Achava hilário o julgamento alheio acerca de seu estilo de vida e, sobretudo, sobre a tristeza latente que sempre o impregnou a alma. Diziam que aquele peso sobre suas costas era a consequência dos falsos deuses a quem louvava. Ele então sorria e assentia, corrigindo mentalmente cada um deles de que não louvava falsos deuses, mas sim apenas a um, e este poderia ser tudo, menos um deus. Ele era mais, de sua própria maneira e com seu próprio estilo. Era mais que carne e osso, era mais que mera fantasia, era mais que uma distorção e muito mais que um mero bode expiatório para abdicar da natureza humana a própria maldade, perversidade e devassidão. Ele era um conceito, uma libertação, uma particular comprovação do falso livre-arbítrio que pregavam.
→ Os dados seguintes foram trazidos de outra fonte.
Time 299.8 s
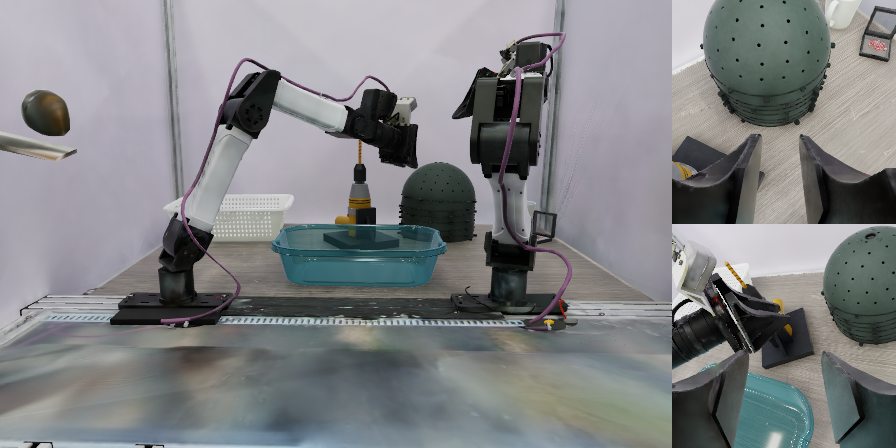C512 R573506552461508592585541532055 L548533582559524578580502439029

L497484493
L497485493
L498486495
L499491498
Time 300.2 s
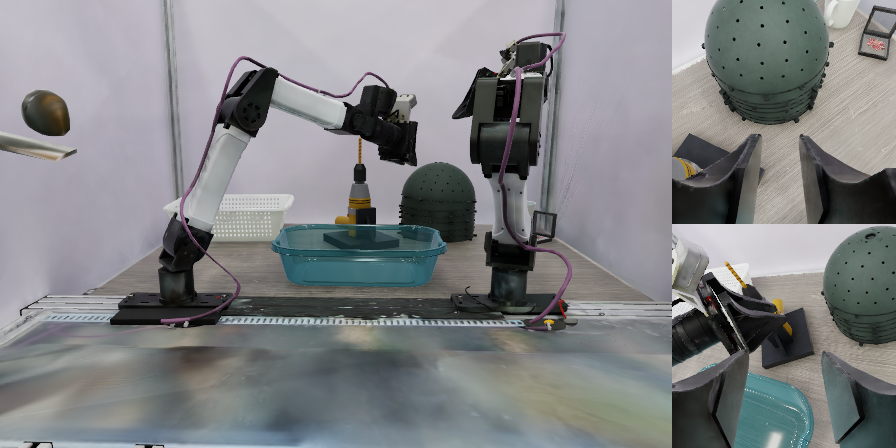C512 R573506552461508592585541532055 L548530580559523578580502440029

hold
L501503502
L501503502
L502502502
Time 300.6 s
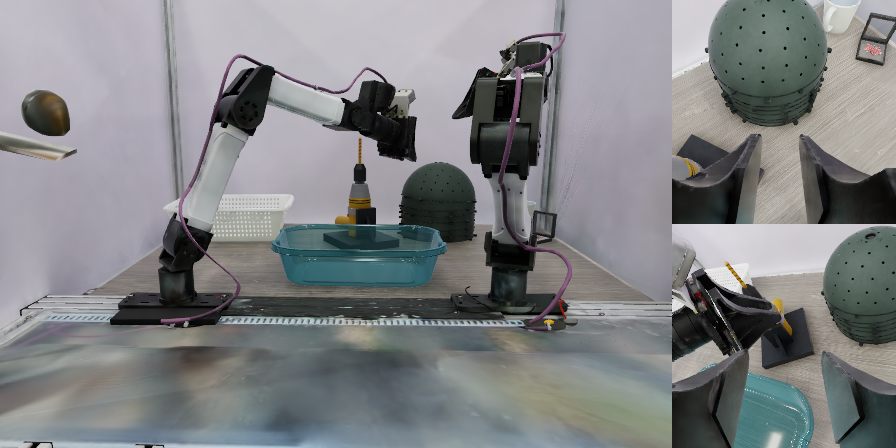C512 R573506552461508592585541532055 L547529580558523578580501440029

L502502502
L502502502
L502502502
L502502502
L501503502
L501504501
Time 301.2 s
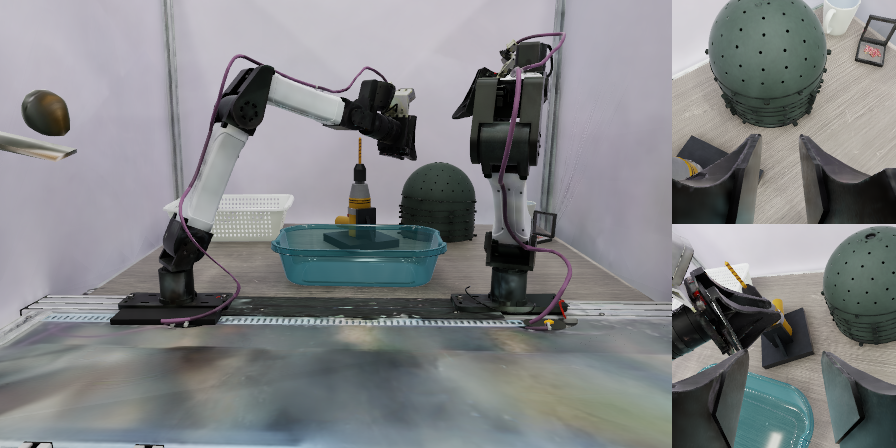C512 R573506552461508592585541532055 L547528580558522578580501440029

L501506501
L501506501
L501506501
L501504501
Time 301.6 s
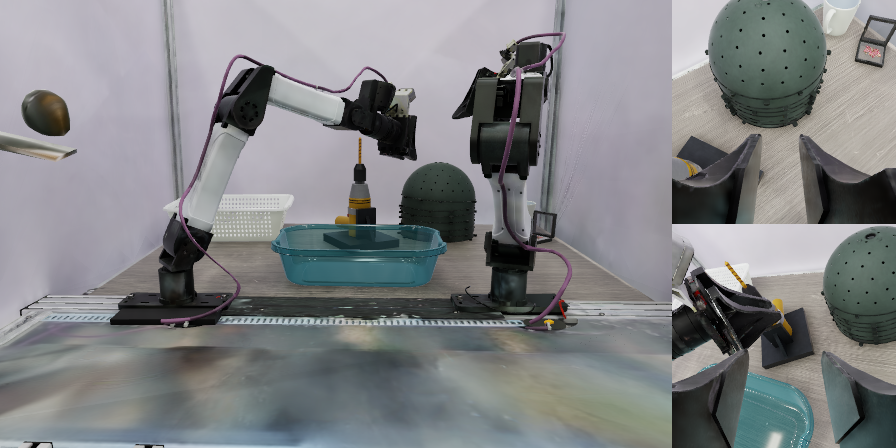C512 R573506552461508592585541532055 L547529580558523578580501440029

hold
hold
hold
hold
Sem ninguém saber, todos os dias pela manhã, levanta-se e virava para o Oeste, fazia sua estranha oração e voltava a dormir.
Sentia-se em paz com isso, sentia-se finalmente acolhido, compreendido e, claro, havia todo o desprezo e divertido escárnio – honestamente, a parte mais interessante em todo aquele rito matinal. 


15 de agosto de 2015

Coisa de olho



Era alucinado por ancas magras, pontudas, esqueléticas.
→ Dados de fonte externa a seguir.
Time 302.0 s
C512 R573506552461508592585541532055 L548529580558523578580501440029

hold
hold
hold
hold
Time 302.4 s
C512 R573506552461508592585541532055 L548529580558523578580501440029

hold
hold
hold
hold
Aquilo não era tara. Aquilo não era coisa de carne, era coisa de olho – admirar, desejar beijar, abraçar, acariciar, sentir, se fundir.
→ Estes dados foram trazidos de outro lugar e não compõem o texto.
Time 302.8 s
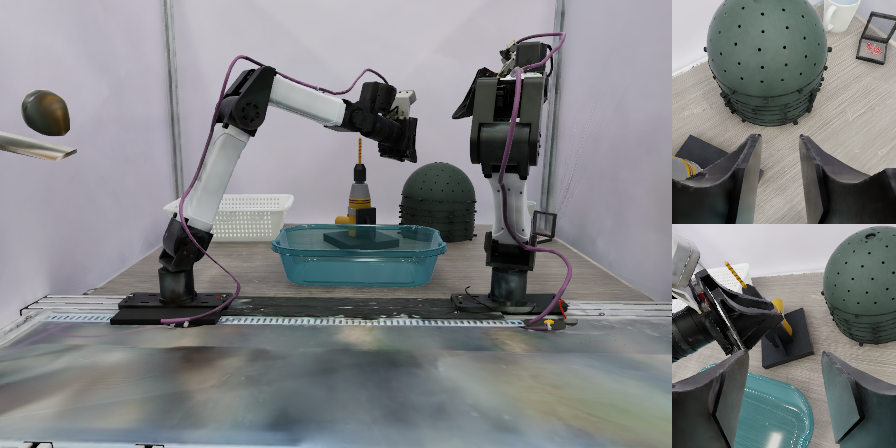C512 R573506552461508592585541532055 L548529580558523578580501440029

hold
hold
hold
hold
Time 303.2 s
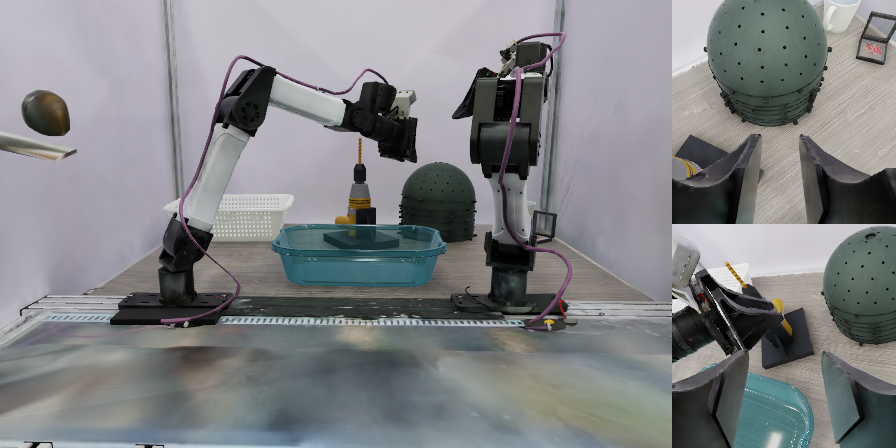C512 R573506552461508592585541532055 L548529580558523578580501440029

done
Amava ancas magras, estruturas longas e finas, glândulas mamárias pequenas e bem formadas, por vezes pontudas, por vezes discretas, por vezes abomináveis (já que mesmo as coisas feias possuem em si uma beleza latente, como um Yin e Yang da estética. Admirava também aquele corpo em pé, despretensioso, os cabelos lisos, meio cacheados, meio ondulados, um pouco abaixo dos ombros magros com os óculos-de-gente-boboca. Era alucinado por essas coisas que as mães não alucinavam e os machos no cio não se excitavam. Era alucinado por bundas pequenas e discretas, alucinado por existências aparentemente frágeis, quebráveis a um toque. Era alucinado por passos delicados, idealizados, calçados ou descalços, deformados pelo ballet ou deformados nos calcanhares, com unhas bem cuidadas ou unhas descuidadas, com o esmalte descascando ou simplesmente sem esmaltes. Era alucinado por coxinhas miúdas. Era alucinado por dedos longos e magricelos, era alucinado por ossos aparecendo ou simplesmente por ancas esqueléticas, protuberantes, singelas e desconcertadas que se julgam tão indignas de admiração e beleza. Era alucinado por essas coisas que todos julgavam sem graça, porque não era coisa de tara ou carne, era coisa de olho.
Era admirar, desejar beijar e abraçar, acariciar, sentir, se fundir.